News / Africa

    Insecurity Hampers Aid Deliveries In CAR

    A woman from the Central African Republic holds her baby in a refugee camp set up by the UNHCR in Nangungue, eastern Cameroon, April 12, 2013.
    A woman from the Central African Republic holds her baby in a refugee camp set up by the UNHCR in Nangungue, eastern Cameroon, April 12, 2013.
    Lisa Schlein

    The United Nations refugee agency (UNHCR) says instability in the Central African Republic (CAR) is limiting access to hundreds of thousands of internally displaced people and refugees in desperate need of assistance. The UNHCR says human rights violations are rampant and civilians live in constant fear.
     

    The U.N. refugee agency calls the CAR one of the most dangerous places on Earth.

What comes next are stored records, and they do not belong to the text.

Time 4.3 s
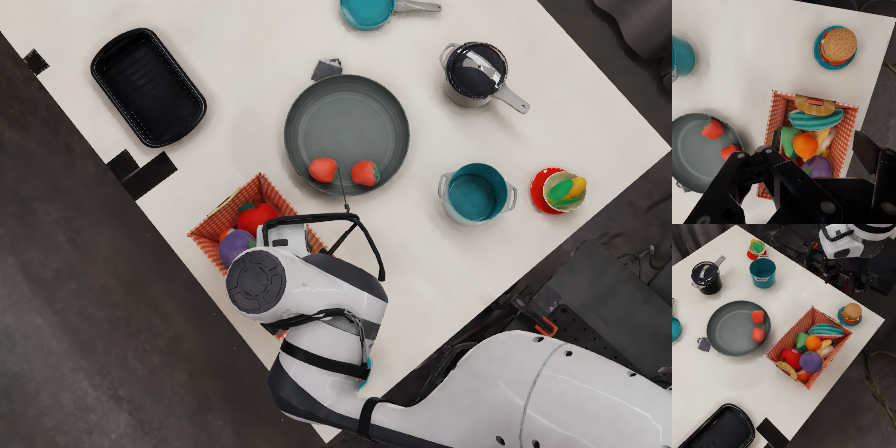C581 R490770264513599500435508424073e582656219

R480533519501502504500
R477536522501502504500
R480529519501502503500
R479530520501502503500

It says three months after Seleka rebels ousted the government, the country remains gripped by insecurity and widespread lawlessness.
     

    The UNHCR says it is extremely concerned about the situation of more than 200,000 internally displaced people and more than 20,000 refugees, mainly Congolese and Sudanese, who are unable to receive international assistance.
     

    UNHCR spokesman Adrian Edwards says aid workers have had only limited access to parts of the capital, Bangui, as well as some places in the more remote central and northern parts of the country.
     

    Over the past month, he says the UNHCR and other agencies have conducted assessment missions to Bangui and other areas generally off limits. He says the findings from colleagues are very troubling.
     

    "At least 80 protection incidents have been reported in Bangui involving refugees, among them 10 deaths. There is looting. Refugees in camps and those in Bangui are in fear. Many are traumatized. Many have been the targets of attacks. In areas outside the city, it is more a situation where people effectively are living in the bush and they are coming to towns to get food - whatever they need during the daytime, but then are heading out to hide at night," said Edwards.
     

    Edwards says staff members on these missions have received reports of gross violations of human rights. These include arbitrary arrest and illegal detention, torture, armed robbery, rape and abductions. He says armed groups have burnt down villages and houses in some areas.
     

    He says the mission found schools have reopened in some areas, but remain closed in many others. He says people have limited access to health and basic services and mothers with newborn babies in many areas have no access to medical care.
     

    "Violence against women, girls and boys has also reportedly increased. Humanitarian agencies, under the inter-agency response, have been giving assistance and counseling in some places. We are particularly concerned about the recent arrest of a former government counterpart of ours who worked in Bangui. We are currently seeking information about this person from the authorities, and assurances of his safety," he said.
     

    Edwards says it is extremely difficult to work under these volatile conditions. Nonetheless, he says the UNHCR and its partners are coordinating efforts to assist refugees living in camps. He says they have been able to distribute food to some 11,000 refugees in several camps.
     

    The UNHCR says people continue to flee insecurity in the CAR. It says the total number of refugees from CAR in the region now stands at over 220,000.